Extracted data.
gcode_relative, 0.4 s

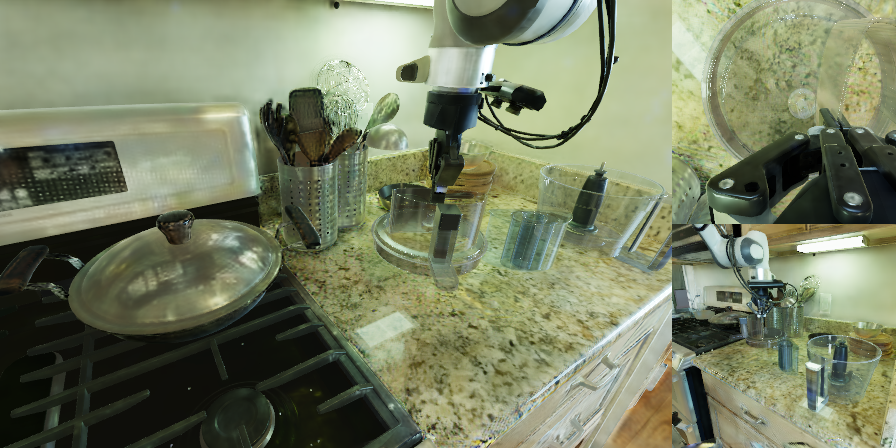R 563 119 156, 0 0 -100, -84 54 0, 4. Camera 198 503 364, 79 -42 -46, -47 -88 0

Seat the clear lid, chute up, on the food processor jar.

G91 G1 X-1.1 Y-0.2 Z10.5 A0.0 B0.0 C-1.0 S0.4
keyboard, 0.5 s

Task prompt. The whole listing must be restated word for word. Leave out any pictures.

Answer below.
gcode_relative, 0.4 s

R 563 119 156, 0 0 -100, -84 54 0, 4. Camera 198 503 364, 79 -42 -46, -47 -88 0

Seat the clear lid, chute up, on the food processor jar.

G91 G1 X-1.1 Y-0.2 Z10.5 A0.0 B0.0 C-1.0 S0.4
keyboard, 0.5 s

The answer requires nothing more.